Soorathep Kheawhom’s group also reported a transparent alkaline GPE film, which is polymerized by polyacrylic acid, potassium hydroxide and water as a quasi-solid electrolyteused in zinc-manganese dioxide batteries. The GPE film has high ionic conductivity, improveing the cycle life and performance of the battery. (Gaikwad et al., 2011; Lao-atiman et al., 2017).
The application of organic electrolytes in zinc ion batteries is still the least explored field in stable zinc anodes. Due to the higher thermodynamic stability of Zn to organic solvents, the application of organic solvents may reduce side reactions that may solve the lower Coulombic efficiency (CE) problem by simplifying electrochemistry at the Anode and reducing electrode passivation, thereby reducing dendrite problems.
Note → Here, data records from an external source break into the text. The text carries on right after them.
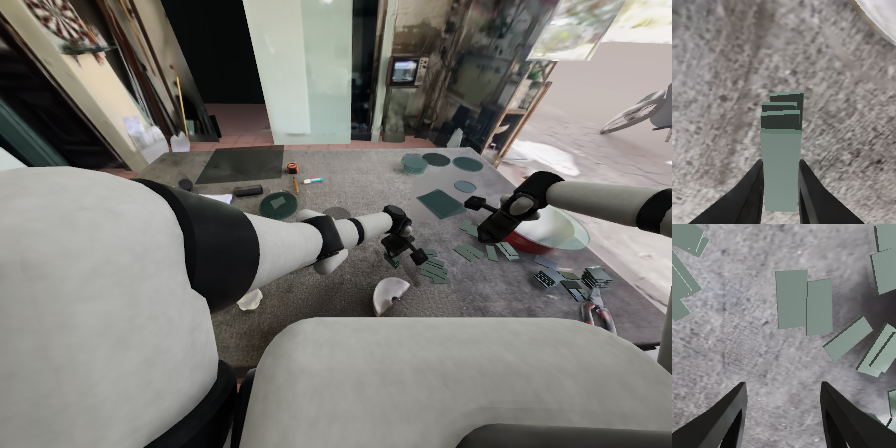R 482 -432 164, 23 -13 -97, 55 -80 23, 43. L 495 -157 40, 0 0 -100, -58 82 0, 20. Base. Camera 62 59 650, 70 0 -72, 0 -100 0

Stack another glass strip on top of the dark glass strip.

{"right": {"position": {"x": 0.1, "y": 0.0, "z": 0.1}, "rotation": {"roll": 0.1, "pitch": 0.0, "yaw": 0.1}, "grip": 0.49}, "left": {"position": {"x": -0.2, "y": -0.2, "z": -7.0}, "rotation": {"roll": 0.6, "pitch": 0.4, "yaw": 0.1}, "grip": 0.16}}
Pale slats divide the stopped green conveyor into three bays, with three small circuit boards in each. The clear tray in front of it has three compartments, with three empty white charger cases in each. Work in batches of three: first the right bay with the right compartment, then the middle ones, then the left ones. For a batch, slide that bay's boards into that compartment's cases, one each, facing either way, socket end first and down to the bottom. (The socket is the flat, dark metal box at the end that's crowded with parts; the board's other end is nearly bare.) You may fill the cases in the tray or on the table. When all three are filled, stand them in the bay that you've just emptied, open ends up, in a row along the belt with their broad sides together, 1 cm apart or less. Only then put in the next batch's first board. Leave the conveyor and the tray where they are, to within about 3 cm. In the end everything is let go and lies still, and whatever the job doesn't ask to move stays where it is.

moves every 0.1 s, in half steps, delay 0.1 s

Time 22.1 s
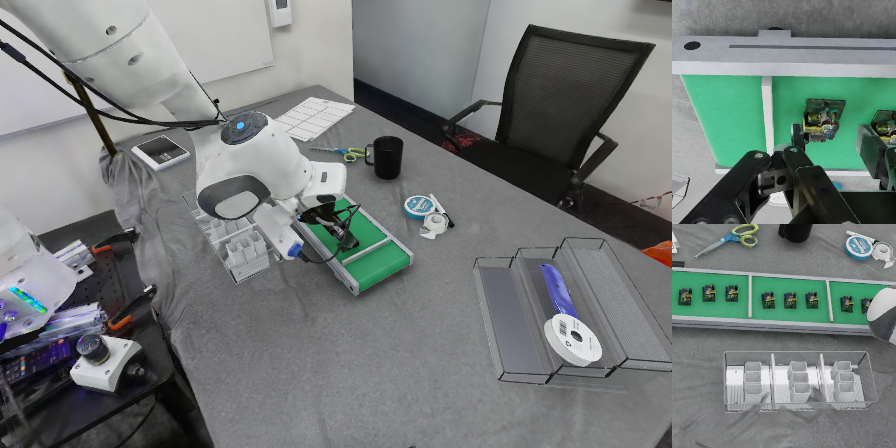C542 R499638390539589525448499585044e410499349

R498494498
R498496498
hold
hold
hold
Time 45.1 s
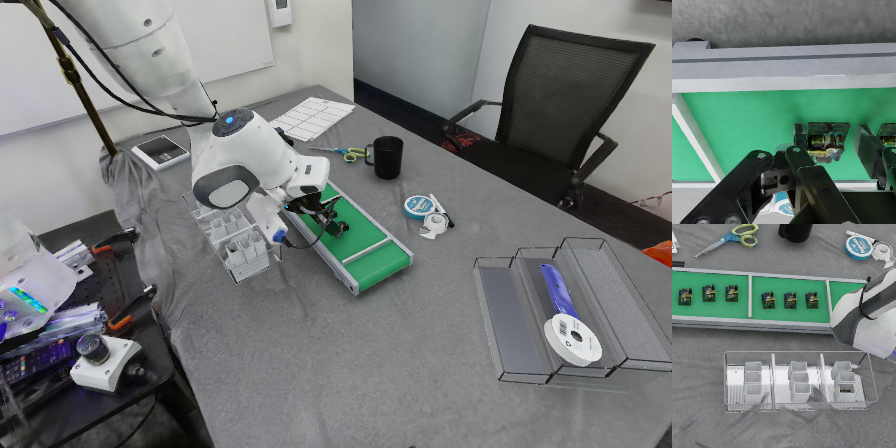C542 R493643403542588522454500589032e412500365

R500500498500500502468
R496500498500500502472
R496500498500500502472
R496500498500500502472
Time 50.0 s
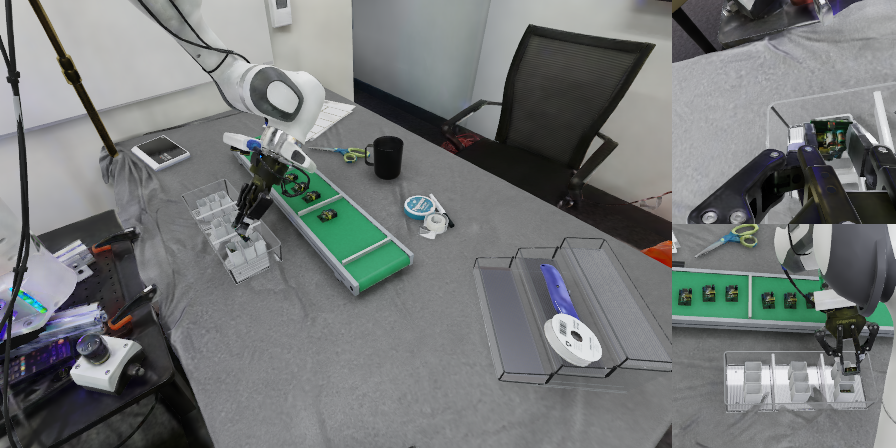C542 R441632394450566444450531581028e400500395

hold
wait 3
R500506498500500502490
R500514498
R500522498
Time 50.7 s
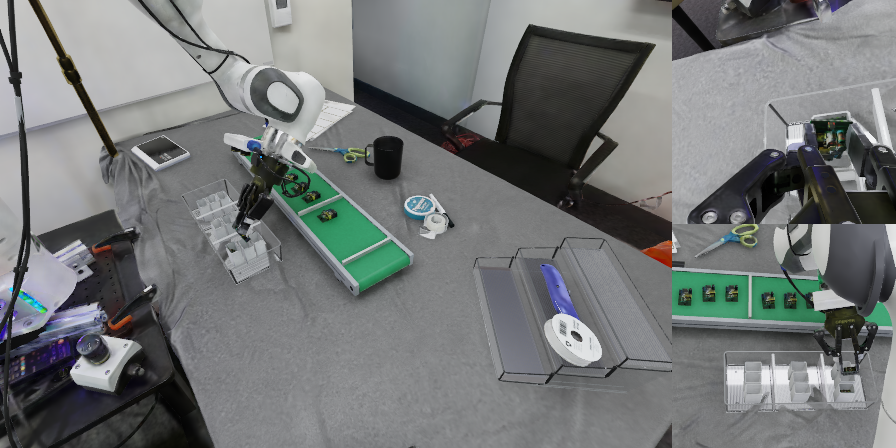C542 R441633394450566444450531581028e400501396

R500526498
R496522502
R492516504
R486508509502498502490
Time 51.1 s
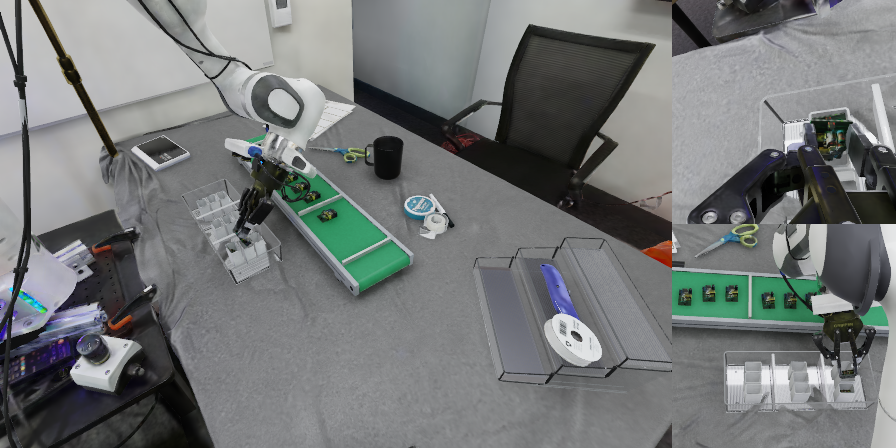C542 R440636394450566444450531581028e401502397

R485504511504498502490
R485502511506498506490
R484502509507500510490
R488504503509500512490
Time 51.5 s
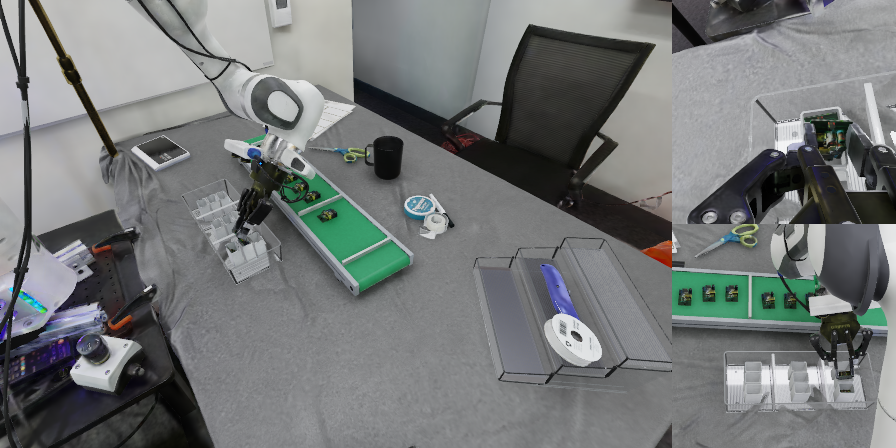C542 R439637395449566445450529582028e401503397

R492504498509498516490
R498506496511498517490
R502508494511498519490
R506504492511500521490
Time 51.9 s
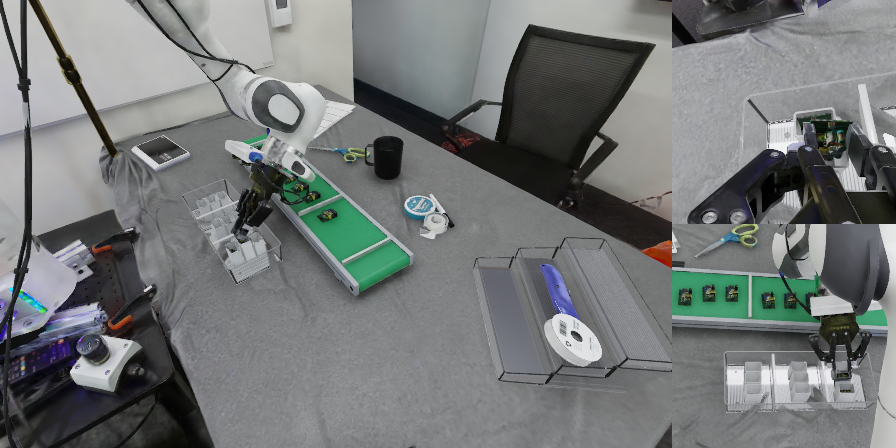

Wang and colleagues reported that a highly stable and dendrite-free zinc anode was obtained by using triethyl phosphate (TEP) as a cosolvent in aqueous solution. In more than 3,000 h stable galvanized iron/zinc, CE value of 99.68%. The electrolyte and zinc ion battery of zinc anode and six iron acid potassium cyanide copper (KCuHCf) positive electrode showed a good compatibility. The full battery has longer cycle stability and higher rate performance. (Naveed et al., 2019).
However, compared with stream electrolytes, organic electrolytes are less safe, so stream electrolytes are the most widely studied. The flexible zinc ion battery also requires that the electrolyte can withstand the test of bending and folding, and has a certain self-healing ability.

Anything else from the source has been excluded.